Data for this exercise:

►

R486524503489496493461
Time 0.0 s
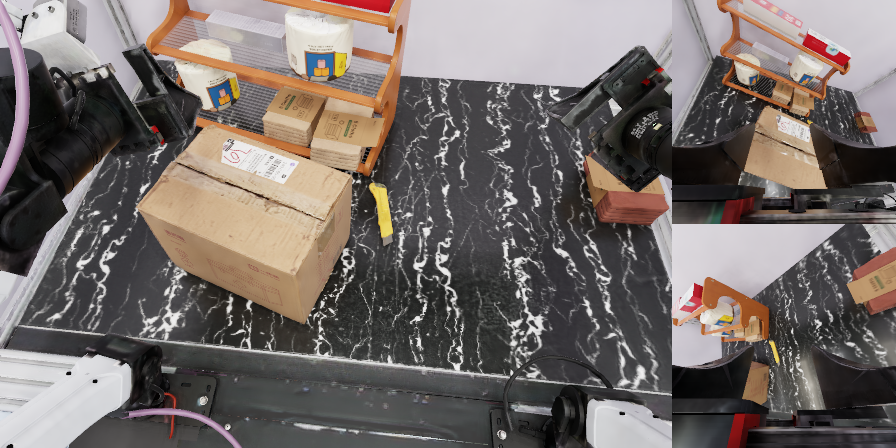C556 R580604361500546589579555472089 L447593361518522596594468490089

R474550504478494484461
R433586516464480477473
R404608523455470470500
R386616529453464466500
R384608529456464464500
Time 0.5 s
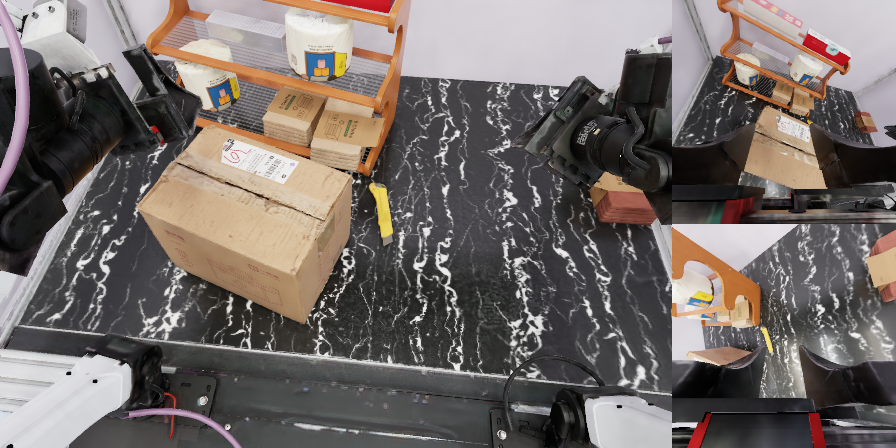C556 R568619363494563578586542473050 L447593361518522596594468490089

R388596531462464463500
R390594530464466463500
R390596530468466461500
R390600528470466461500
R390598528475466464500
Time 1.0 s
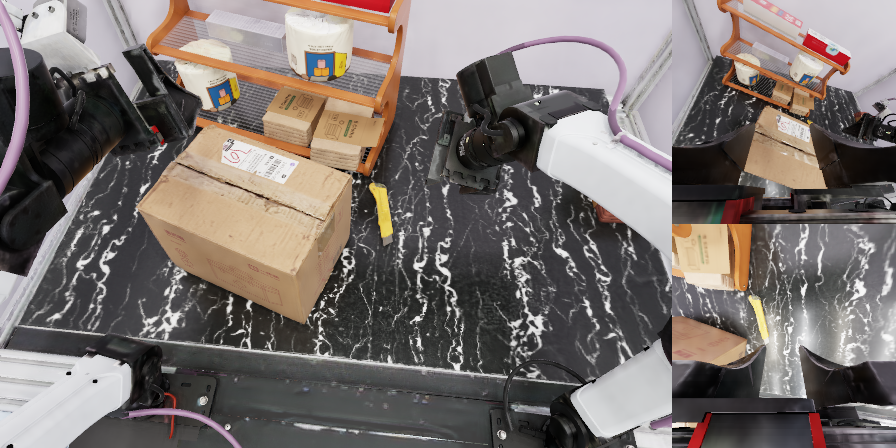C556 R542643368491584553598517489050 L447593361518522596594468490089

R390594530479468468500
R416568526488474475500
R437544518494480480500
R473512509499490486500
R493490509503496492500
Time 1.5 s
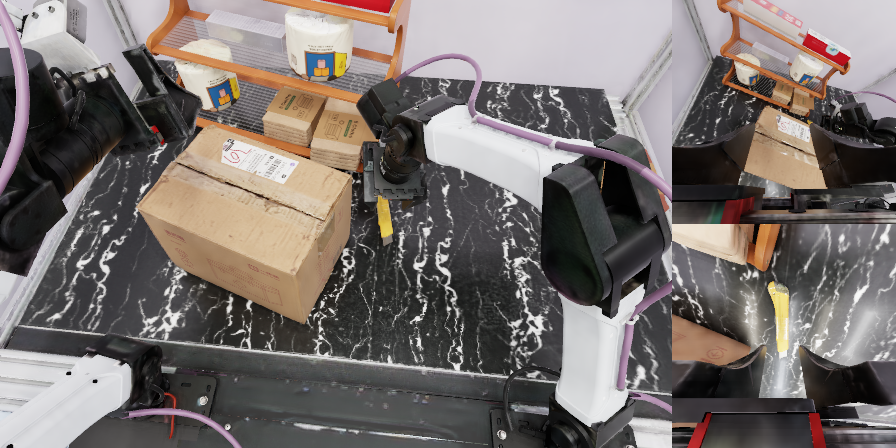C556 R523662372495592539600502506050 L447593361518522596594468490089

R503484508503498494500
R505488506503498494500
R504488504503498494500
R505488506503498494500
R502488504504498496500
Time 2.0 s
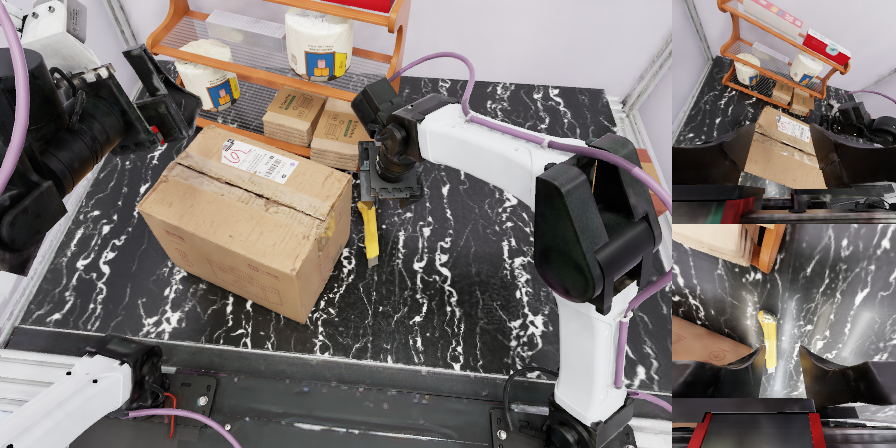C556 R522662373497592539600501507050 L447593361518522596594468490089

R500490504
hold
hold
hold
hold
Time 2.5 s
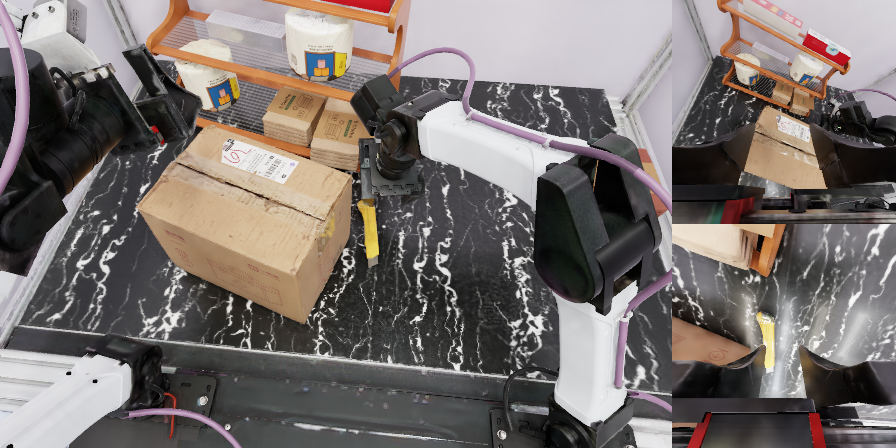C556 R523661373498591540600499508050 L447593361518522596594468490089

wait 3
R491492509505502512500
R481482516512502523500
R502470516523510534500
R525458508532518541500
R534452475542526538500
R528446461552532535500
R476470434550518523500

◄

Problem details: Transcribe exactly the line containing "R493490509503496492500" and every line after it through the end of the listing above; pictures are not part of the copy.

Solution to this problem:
R493490509503496492500
Time 1.5 s
C556 R523662372495592539600502506050 L447593361518522596594468490089

R503484508503498494500
R505488506503498494500
R504488504503498494500
R505488506503498494500
R502488504504498496500
Time 2.0 s
C556 R522662373497592539600501507050 L447593361518522596594468490089

R500490504
hold
hold
hold
hold
Time 2.5 s
C556 R523661373498591540600499508050 L447593361518522596594468490089

wait 3
R491492509505502512500
R481482516512502523500
R502470516523510534500
R525458508532518541500
R534452475542526538500
R528446461552532535500
R476470434550518523500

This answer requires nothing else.